I don't think the speed of the edges would be a real problem, but since the thresholds depend on the maximum output capability of the particular op amp you're using, I think the circuit would be less precise than the modified VCO-1.

A push-pull comparator could be great. I see Texas Instruments has the TLV2702, an op-amp and push-pull comparator together (3702 for two comparators). Max supply voltage is 16V, though, so you'd have to use something besides the +/- 12V rails. Oh, the unity gain bandwidth of the amplifier is 5.5 kHz; not so great for VCO use.

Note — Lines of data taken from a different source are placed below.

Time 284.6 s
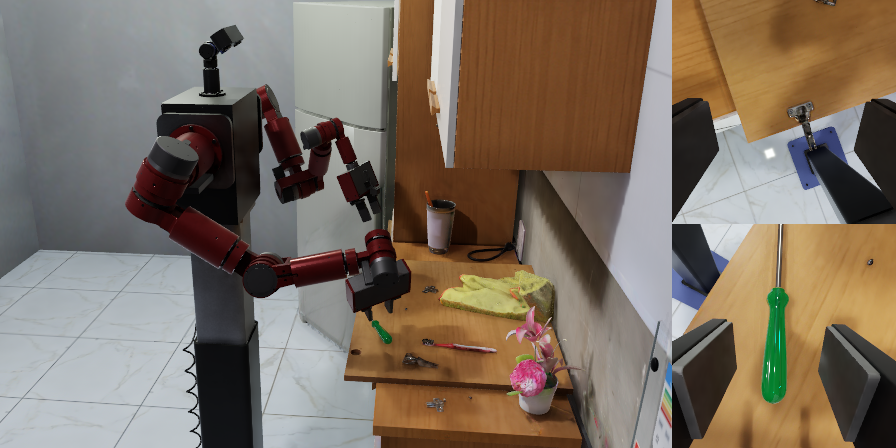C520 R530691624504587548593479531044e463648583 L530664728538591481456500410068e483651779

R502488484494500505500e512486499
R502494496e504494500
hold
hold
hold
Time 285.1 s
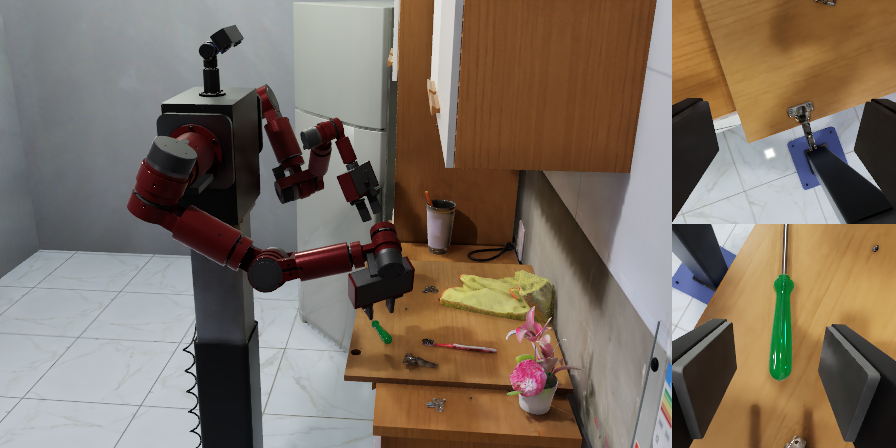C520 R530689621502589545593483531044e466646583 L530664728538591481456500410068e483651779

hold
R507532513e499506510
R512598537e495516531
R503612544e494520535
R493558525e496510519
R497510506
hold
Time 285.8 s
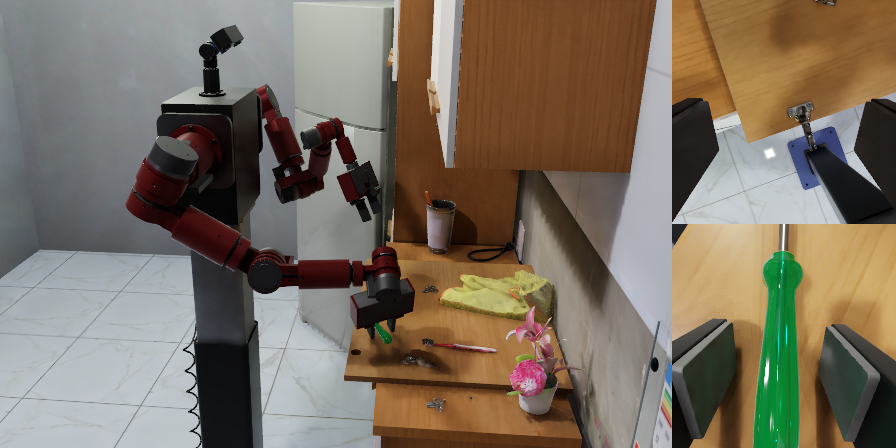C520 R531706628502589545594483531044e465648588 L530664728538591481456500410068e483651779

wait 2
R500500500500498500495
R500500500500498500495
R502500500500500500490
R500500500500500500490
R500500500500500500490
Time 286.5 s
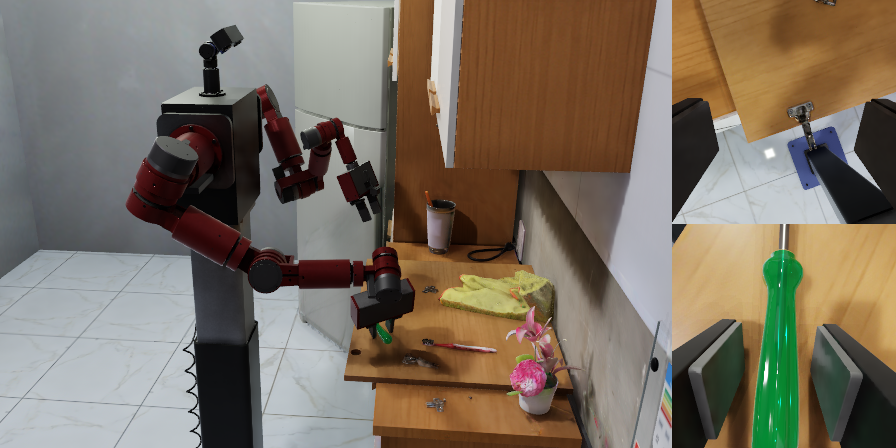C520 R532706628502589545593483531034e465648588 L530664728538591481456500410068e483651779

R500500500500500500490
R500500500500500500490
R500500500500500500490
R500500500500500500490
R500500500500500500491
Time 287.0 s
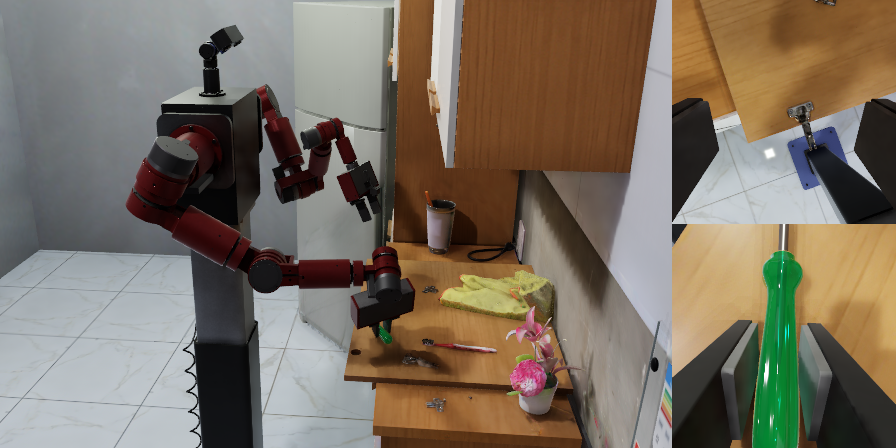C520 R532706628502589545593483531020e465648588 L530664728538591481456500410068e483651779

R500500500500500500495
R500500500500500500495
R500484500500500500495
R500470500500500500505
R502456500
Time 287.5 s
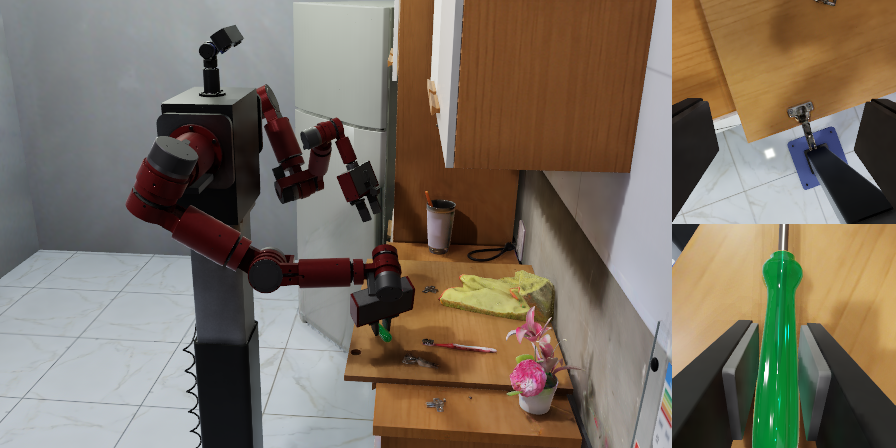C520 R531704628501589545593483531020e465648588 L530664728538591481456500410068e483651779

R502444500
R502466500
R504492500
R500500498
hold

[Sorry about the time traveling edit, I didn't know you were still online.]

[R.G.]

Yeah, I just don't like how the thresholds depend on the maximum output capability of the particular op amp you're using.

They don't. They only depend on the saturation voltage of the opamp high and low. This is pretty solidly fixed within an opamp type in most cases, and in any case is not a hugely variable item with load resistors in the 2K+ range. In practice, I've never had a problem and I've done this several times.

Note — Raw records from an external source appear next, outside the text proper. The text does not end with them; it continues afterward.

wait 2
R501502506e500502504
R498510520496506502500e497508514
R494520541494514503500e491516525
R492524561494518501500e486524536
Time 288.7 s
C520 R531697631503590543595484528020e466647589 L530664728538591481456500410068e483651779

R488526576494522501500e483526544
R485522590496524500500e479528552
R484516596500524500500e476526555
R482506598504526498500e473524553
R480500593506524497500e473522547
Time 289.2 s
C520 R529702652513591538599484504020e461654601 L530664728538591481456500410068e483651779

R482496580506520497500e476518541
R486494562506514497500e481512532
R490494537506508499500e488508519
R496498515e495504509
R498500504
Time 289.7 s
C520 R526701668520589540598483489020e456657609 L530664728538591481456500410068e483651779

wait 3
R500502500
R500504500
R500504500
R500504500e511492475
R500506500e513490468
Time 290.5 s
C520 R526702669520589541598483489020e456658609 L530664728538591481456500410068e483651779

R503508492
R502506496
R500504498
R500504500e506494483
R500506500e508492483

I have no experience with push-pull comparators. I think I remember looking for them online and not finding much.

They're not as common as the open-collector type.

I understand what you mean about the edges, since the op-amp has to recover from saturation. I don't think this would really be a problem, since I'm running from LFO type frequencies up to around 4 or 5 kHz, but the thought of punishing an op-amp like that when I don't necessarily have to makes me cringe.

Most opamp-based function generators use opamps in exactly this kind of duty.

I'm pretty happy with what the buffered discrete thing is doing.

In that case, if it ain't broke, don't fix it.

[tomfoy]

I've looked at some nice designs that use op-amps as comparators, the Music from Outer Space VCO, for example, so I know it can work well.

[PRR]

If you are doing high musical pitches, the rise/fall time of generic (101-era) opamps makes pitch go flat in the high octaves.

ARP used an elaborate version of your first circuit, all discrete, to get good pitch scaling.

There's also "sticktion". Many opamps take time to recover from gross overload.

An LFO or a low-performance note oscillator could sure use some of today's speedy opamps as the Schmitt.